This post will share an article about digital preservation. The article is titled: Bridging the Two Fossil Records: Paleontology’s “big data” future resides in museum collections.
The authors in this article begin by introducing the concept of two distinct but intertwined fossil records. The first is the physical record consisting of material objects, the fossils themselves, either those residing in collections or remaining in nature awaiting future discovery (Allmon et al. 2018). The second is the abstracted fossil record, consisting of contextual and comparative information gathered by researchers, including any interpretations (Allmon et al. 2018). The entirety of the abstracted record is based on the physical record; the authors state the obvious, that this is simply how paleontology works (Allmon et al. 2018). Overtime the physical record requires reinterpretation, adding to the abstracted record; this cycle reveals that the physical record is the true source of data. While both records can be examined, Allmon et al. 2018 make very plain the benefits of studying or re-studying the fossil record. As primary data sources, fossils preserve information that may not be currently accessible, meaning new discoveries can be made from specimens collected hundreds of years ago, due to new technologies and knowledge. They also form the basis of biology and paleontology, as verification and replication of observations is essential to further advancing the fields and is a fundamental concept of science itself.

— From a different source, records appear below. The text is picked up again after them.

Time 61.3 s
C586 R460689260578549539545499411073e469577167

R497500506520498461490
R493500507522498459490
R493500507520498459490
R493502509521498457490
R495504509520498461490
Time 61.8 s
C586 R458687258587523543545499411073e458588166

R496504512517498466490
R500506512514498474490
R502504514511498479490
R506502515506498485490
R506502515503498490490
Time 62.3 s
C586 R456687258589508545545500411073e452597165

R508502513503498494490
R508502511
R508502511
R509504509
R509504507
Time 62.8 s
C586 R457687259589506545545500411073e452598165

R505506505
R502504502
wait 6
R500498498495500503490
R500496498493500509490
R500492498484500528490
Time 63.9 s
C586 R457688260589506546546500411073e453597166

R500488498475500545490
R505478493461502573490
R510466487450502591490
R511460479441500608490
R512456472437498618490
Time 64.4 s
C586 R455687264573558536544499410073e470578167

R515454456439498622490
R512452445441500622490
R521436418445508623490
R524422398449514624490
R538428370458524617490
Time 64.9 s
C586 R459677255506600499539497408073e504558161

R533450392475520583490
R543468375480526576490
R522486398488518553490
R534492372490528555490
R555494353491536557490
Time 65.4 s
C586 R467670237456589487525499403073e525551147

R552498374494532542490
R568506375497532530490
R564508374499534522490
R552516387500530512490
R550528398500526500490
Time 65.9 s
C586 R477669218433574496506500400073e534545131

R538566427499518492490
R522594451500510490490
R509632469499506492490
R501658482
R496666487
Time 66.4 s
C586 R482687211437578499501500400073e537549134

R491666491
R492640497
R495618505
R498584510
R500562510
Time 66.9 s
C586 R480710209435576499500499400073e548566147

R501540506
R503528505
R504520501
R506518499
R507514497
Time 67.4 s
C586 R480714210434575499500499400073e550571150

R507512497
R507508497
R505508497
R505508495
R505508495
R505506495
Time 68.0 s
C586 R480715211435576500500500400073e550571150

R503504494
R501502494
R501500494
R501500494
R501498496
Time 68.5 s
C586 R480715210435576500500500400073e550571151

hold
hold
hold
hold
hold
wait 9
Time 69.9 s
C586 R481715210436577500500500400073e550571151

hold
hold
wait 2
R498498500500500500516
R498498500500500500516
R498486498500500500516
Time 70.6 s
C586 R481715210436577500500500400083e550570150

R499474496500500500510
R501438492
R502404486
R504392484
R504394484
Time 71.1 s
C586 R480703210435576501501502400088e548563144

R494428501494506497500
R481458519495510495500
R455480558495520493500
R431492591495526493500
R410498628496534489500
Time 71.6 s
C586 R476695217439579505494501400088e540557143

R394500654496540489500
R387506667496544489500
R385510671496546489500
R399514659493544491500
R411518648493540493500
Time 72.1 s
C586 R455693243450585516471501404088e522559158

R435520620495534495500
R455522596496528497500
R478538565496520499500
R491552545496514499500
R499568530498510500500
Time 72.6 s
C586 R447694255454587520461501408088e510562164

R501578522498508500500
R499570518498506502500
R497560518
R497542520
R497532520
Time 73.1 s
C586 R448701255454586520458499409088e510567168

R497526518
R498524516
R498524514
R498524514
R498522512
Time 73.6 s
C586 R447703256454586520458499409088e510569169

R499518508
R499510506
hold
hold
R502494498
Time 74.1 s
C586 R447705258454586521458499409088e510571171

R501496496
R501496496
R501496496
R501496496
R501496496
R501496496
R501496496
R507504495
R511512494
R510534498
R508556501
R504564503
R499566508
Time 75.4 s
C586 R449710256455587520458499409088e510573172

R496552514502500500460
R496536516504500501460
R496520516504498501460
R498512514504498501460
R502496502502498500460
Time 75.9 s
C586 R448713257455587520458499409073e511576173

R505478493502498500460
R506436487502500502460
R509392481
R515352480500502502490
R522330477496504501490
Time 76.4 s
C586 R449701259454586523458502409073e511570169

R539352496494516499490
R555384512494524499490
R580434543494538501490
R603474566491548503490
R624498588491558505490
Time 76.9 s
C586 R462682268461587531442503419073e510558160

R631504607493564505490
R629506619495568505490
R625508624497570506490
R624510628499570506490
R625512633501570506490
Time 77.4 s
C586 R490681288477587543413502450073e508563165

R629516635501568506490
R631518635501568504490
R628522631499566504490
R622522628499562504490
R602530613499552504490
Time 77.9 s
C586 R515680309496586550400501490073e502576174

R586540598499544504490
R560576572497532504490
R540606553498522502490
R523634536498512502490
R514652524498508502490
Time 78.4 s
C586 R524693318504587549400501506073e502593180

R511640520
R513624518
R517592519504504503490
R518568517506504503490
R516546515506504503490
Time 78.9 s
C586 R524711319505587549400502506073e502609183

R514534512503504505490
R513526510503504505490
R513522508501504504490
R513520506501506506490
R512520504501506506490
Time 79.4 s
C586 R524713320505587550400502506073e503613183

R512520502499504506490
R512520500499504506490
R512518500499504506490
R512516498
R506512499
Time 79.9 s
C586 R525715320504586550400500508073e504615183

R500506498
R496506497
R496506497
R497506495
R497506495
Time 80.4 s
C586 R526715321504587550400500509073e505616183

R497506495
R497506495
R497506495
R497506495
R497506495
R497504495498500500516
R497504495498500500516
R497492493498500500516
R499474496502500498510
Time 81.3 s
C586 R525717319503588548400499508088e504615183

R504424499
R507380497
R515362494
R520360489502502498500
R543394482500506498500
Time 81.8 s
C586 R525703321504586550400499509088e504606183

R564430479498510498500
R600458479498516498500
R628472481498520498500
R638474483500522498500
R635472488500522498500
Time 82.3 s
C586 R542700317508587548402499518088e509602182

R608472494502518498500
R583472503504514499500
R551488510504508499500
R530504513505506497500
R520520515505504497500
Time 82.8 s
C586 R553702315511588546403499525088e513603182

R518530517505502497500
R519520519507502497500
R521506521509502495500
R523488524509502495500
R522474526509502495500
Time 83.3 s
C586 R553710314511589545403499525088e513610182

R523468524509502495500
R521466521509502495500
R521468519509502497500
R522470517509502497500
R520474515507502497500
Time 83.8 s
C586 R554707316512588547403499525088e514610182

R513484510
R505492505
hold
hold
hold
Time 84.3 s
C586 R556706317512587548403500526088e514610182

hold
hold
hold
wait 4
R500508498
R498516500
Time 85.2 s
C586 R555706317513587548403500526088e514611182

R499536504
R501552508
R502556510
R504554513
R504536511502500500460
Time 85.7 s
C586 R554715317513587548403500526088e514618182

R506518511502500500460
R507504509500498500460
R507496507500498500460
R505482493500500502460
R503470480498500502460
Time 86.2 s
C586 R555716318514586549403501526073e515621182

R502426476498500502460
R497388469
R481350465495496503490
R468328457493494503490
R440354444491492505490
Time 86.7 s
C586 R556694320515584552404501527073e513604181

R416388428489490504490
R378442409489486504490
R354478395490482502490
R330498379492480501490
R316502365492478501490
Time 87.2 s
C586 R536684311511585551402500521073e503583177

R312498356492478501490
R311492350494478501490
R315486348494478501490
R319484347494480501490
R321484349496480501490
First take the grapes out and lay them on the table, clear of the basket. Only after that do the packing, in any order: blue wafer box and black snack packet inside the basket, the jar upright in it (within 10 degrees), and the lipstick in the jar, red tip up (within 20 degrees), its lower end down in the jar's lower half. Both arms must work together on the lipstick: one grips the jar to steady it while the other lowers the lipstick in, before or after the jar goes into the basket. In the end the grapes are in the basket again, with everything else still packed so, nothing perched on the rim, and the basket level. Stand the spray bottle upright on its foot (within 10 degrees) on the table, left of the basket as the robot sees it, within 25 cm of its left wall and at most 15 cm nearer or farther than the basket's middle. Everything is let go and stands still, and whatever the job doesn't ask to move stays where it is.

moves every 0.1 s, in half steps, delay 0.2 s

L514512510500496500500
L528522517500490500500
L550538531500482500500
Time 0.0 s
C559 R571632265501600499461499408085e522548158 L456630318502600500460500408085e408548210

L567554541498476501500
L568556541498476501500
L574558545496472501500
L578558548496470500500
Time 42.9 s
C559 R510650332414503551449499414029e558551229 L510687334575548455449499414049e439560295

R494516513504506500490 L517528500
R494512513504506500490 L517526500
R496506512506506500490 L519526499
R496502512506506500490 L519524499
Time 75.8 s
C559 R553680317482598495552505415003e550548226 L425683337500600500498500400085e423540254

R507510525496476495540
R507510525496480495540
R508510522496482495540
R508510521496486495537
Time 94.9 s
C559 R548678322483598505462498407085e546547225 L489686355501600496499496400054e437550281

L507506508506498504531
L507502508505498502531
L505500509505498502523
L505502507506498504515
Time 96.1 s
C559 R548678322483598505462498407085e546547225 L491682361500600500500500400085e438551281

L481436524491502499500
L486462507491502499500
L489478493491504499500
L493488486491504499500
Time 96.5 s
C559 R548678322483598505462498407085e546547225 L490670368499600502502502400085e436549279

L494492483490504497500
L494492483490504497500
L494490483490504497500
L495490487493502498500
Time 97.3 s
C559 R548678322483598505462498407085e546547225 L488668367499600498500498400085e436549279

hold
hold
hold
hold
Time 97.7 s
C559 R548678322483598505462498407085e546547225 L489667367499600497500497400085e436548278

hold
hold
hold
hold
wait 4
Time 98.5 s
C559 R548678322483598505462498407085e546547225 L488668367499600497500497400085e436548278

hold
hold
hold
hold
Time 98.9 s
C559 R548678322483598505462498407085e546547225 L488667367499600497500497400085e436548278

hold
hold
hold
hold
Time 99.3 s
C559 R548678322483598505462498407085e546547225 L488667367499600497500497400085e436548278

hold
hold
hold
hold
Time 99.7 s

A look at paleontology history shows that in the 1970’s and 1980’s there was a shift in focus from studying specimens to data digitization and big data studies stemming from the published literature. This was innovative for the time and allowed for many questions to be answered that had been impossible before to even ask. Allmon et al. state that digitized, big data is still the future, but literature is a finite resource and much has scientifically and technologically developed since then. Current paleontology databases are good tools, but need improved for a variety of reasons. Firstly, there is a very small percentage of data digitally available compared to the potential scope as the vast majority of collections have not been digitized, thereby making the databases un-comprehensive (Allmon et al. 2018). Gaps in the digitized record are evident not only in which specimens and geographic locations are included, but also the metadata for each is not standardized, so some specimens have metadata which others don’t. This not only leads to interoperability problems, but also quality issues. Another quality concern is the reliability of taxonomic identifications; outdated, incorrect or missing identifications (a large proportion of museum specimens have not been identified at all) are a problem in a research database; incorrect information leads to incorrect results (Allmon et al. 2018). Increased engagement of researchers could alleviate some of these issues, however there is little if any reward system or incentives for them to do, as there is for writing publications and receiving tenure. The last major obstacle to digitizing specimen data is the availability of funding to ‘digitize everything’. They include some crude calculations as to the cost of digitizing only the identified specimens in American museums, at $1 USD per specimen, to be about $75 million USD, and compare it to NSF’s $10 million USD allocated in the 2017 budget for Advancing Digitization of Biological Collections program for all natural history collections (Allmon et al. 2018). Seeing these rough totals, they conclude that digitizing all or even most is very unlikely. Questions then remain, such as what to prioritize and how much digitization is sufficient.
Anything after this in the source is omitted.